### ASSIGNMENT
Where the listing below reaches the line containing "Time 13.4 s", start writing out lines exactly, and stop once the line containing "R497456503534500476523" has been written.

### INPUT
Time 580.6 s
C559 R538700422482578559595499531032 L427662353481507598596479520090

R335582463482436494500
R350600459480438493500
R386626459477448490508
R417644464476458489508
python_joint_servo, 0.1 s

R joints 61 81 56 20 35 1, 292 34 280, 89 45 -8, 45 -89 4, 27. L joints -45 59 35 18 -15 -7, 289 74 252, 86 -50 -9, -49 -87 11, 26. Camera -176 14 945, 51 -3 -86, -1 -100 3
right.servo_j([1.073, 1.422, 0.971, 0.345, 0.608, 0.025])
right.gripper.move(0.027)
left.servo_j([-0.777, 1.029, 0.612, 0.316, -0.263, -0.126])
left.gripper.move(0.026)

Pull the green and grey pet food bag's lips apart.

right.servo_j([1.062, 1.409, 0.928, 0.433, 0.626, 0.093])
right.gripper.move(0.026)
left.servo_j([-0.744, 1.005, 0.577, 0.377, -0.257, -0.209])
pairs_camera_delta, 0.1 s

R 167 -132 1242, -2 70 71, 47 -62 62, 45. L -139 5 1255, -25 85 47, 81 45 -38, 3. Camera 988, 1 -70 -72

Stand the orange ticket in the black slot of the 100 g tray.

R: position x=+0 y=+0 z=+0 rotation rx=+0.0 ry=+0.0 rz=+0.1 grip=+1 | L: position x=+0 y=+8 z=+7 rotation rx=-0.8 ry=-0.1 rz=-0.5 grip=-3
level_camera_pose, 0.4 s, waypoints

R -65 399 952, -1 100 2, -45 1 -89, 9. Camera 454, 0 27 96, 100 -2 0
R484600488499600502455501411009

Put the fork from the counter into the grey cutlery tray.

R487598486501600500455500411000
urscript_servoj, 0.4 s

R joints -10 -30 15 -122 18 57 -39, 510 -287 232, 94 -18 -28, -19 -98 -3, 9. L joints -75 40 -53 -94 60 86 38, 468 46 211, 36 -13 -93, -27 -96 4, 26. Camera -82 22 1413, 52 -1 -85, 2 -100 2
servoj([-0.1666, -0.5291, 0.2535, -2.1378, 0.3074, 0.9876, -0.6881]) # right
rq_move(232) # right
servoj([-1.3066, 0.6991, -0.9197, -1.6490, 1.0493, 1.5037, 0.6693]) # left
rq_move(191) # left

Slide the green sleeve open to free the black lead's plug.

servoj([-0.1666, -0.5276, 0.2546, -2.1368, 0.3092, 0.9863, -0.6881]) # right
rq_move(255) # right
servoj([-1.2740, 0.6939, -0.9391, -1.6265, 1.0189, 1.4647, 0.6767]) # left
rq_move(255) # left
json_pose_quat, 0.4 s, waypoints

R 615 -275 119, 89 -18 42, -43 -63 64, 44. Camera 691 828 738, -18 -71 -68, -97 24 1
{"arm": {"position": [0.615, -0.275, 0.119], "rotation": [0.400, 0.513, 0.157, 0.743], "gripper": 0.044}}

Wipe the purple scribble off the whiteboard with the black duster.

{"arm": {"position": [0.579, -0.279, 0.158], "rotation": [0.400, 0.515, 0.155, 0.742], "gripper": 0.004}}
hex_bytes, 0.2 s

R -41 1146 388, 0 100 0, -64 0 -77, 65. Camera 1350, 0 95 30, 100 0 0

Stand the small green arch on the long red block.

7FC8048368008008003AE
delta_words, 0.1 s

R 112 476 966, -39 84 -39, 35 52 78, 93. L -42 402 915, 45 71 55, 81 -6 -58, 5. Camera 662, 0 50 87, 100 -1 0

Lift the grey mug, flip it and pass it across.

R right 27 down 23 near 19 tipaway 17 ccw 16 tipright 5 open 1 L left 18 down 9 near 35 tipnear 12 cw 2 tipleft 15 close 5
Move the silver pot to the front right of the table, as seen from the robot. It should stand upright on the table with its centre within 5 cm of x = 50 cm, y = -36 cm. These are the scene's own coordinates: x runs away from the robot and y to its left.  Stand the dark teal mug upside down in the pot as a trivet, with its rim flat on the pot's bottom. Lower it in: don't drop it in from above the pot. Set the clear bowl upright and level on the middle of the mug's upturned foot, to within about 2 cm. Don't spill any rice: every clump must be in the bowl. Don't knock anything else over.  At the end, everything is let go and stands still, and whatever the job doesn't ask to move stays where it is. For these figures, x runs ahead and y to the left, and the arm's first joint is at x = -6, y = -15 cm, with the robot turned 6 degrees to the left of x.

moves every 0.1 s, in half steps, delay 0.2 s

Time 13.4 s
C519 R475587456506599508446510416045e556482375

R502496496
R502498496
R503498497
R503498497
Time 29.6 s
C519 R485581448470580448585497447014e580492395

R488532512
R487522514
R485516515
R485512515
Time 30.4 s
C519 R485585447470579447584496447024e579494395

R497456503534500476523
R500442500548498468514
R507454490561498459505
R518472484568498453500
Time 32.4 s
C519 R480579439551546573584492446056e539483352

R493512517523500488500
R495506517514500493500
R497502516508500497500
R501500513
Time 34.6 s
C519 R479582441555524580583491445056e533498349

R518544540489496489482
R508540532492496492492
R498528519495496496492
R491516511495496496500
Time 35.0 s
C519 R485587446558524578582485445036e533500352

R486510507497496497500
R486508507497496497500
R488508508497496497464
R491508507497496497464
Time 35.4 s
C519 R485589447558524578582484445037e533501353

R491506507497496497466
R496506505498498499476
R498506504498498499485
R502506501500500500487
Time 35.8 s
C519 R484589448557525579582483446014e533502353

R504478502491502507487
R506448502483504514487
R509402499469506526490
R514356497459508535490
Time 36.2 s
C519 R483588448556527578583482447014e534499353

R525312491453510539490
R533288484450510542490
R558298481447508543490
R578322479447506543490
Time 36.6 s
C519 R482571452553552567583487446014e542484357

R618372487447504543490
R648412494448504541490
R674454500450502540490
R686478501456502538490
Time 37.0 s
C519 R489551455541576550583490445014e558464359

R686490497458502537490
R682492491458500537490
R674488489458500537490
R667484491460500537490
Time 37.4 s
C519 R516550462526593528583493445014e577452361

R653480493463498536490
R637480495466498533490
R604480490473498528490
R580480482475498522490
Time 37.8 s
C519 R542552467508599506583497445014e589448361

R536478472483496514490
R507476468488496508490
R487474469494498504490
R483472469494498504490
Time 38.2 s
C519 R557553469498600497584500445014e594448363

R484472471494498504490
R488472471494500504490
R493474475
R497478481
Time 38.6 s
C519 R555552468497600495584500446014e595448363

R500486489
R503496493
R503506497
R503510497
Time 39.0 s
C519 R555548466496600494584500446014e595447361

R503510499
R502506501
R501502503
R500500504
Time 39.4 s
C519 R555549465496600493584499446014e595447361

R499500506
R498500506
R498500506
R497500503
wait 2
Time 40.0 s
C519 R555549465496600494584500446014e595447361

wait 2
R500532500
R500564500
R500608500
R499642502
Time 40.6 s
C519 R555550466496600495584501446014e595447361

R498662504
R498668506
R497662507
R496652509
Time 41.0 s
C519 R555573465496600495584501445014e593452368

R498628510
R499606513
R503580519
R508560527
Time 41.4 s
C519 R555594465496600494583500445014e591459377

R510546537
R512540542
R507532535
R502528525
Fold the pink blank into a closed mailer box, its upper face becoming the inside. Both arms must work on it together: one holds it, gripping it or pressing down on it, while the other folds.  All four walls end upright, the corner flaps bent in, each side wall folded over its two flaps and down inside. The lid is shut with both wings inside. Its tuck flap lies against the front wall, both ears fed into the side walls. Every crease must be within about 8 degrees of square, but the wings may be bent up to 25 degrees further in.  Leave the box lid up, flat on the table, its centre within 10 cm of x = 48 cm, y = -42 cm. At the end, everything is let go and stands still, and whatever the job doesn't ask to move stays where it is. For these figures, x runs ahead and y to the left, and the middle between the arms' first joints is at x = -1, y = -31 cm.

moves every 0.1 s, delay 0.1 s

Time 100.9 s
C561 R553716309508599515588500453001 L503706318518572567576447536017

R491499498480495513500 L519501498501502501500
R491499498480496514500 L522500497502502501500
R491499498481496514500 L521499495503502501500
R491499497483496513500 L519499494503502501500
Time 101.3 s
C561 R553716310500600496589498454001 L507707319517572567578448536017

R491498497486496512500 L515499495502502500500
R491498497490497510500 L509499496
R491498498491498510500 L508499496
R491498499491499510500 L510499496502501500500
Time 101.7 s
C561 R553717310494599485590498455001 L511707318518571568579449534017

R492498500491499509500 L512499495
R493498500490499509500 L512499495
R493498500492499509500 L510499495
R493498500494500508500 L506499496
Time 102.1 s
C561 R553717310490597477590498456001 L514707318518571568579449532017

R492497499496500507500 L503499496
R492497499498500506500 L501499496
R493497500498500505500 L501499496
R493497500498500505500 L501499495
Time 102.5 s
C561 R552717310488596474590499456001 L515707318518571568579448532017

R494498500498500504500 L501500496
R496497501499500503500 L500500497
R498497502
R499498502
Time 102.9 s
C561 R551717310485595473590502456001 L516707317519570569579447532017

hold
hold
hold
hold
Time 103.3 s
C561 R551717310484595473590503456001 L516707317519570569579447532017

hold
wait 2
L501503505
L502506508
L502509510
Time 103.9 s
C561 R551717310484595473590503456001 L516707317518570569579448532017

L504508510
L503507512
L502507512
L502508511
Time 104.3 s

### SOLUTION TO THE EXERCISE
Time 13.4 s
C519 R475587456506599508446510416045e556482375

R502496496
R502498496
R503498497
R503498497
Time 29.6 s
C519 R485581448470580448585497447014e580492395

R488532512
R487522514
R485516515
R485512515
Time 30.4 s
C519 R485585447470579447584496447024e579494395

R497456503534500476523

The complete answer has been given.